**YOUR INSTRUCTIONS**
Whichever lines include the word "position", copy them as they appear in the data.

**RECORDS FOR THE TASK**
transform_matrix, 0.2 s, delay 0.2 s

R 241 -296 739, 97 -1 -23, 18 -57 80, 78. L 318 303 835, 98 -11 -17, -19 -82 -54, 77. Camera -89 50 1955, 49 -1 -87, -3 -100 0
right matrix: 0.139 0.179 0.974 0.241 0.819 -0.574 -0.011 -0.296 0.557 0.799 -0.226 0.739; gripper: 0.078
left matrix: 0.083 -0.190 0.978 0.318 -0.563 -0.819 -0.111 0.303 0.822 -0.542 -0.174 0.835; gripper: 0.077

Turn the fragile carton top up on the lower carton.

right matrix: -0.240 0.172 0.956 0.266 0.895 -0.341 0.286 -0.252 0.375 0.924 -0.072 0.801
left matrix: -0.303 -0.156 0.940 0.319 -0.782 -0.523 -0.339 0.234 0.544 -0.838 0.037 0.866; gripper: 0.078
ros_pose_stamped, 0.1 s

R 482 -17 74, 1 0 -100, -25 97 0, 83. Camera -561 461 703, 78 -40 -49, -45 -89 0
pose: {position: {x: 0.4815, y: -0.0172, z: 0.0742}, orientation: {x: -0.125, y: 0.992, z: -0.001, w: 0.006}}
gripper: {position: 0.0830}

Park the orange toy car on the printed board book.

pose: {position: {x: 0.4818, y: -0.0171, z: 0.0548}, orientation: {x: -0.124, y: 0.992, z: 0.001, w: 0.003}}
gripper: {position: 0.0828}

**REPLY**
pose: {position: {x: 0.4815, y: -0.0172, z: 0.0742}, orientation: {x: -0.125, y: 0.992, z: -0.001, w: 0.006}}
gripper: {position: 0.0830}
pose: {position: {x: 0.4818, y: -0.0171, z: 0.0548}, orientation: {x: -0.124, y: 0.992, z: 0.001, w: 0.003}}
gripper: {position: 0.0828}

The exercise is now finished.